Another method for evaluating a golf ball according to the present invention comprises the steps of:


calculating a first data constellation regarding a parameter dependent on a surface shape of a golf ball having numerous dimples on its surface, on the basis of a surface shape appearing at a predetermined point moment by moment during rotation of the golf ball about a first axis;


calculating a second data constellation regarding a parameter dependent on the surface shape of the golf ball, on the basis of a surface shape appearing at a predetermined point moment by moment during rotation of the golf ball about a second axis;


performing Fourier transformation on the first data constellation to obtain a first transformed data constellation;


performing Fourier transformation on the second data constellation to obtain a second transformed data constellation; and


determining an aerodynamic characteristic of the golf ball on the basis of comparison of the first transformed data constellation and the second transformed data constellation. Preferably, at the determination step, aerodynamic symmetry is determined.

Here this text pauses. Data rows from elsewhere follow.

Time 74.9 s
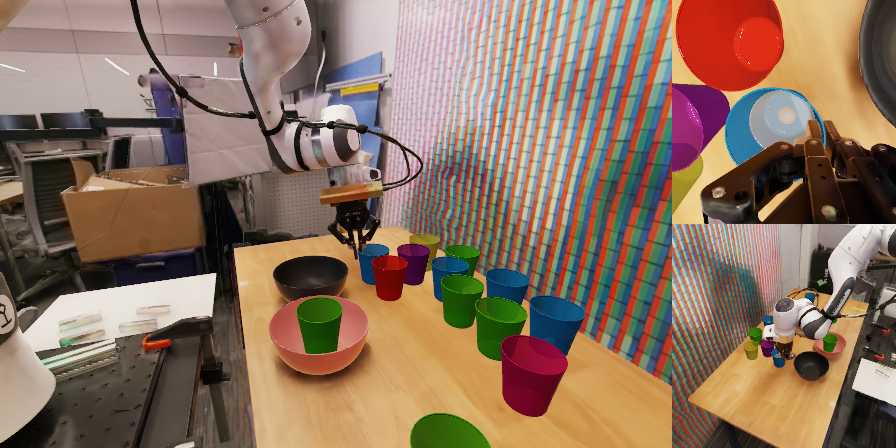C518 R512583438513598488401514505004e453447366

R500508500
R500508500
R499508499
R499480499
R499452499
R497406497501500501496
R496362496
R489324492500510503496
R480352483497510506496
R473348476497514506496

A process for designing a golf ball according to the present invention comprises the steps of:


deciding positions and shapes of numerous dimples located on a surface of a golf ball;


calculating a data constellation regarding a parameter dependent on a surface shape of the golf ball, on the basis of a surface shape appearing at a predetermined point moment by moment during rotation of the golf ball;


performing Fourier transformation on the data constellation to obtain a transformed data constellation;


determining an aerodynamic characteristic of the golf ball on the basis of the transformed data constellation; and


changing the positions or the shapes of the dimples when the aerodynamic characteristic is insufficient.


Preferably, at the determination step, the aerodynamic characteristic of the golf ball is determined on the basis of a peak value and an order of a maximum peak of the transformed data constellation. Preferably, at the calculation step, the data constellation is calculated throughout one rotation of the golf ball. Preferably, at the calculation step, the data constellation is calculated on the basis of a shape of a surface near a great circle orthogonal to an axis of the rotation. Preferably, at the calculation step, the data constellation is calculated on the basis of a parameter dependent on a distance between an axis of the rotation and the surface of the golf ball. At the calculation step, the data constellation may be calculated on the basis of a parameter dependent on a volume of space between a surface of a phantom sphere and the surface of the golf ball.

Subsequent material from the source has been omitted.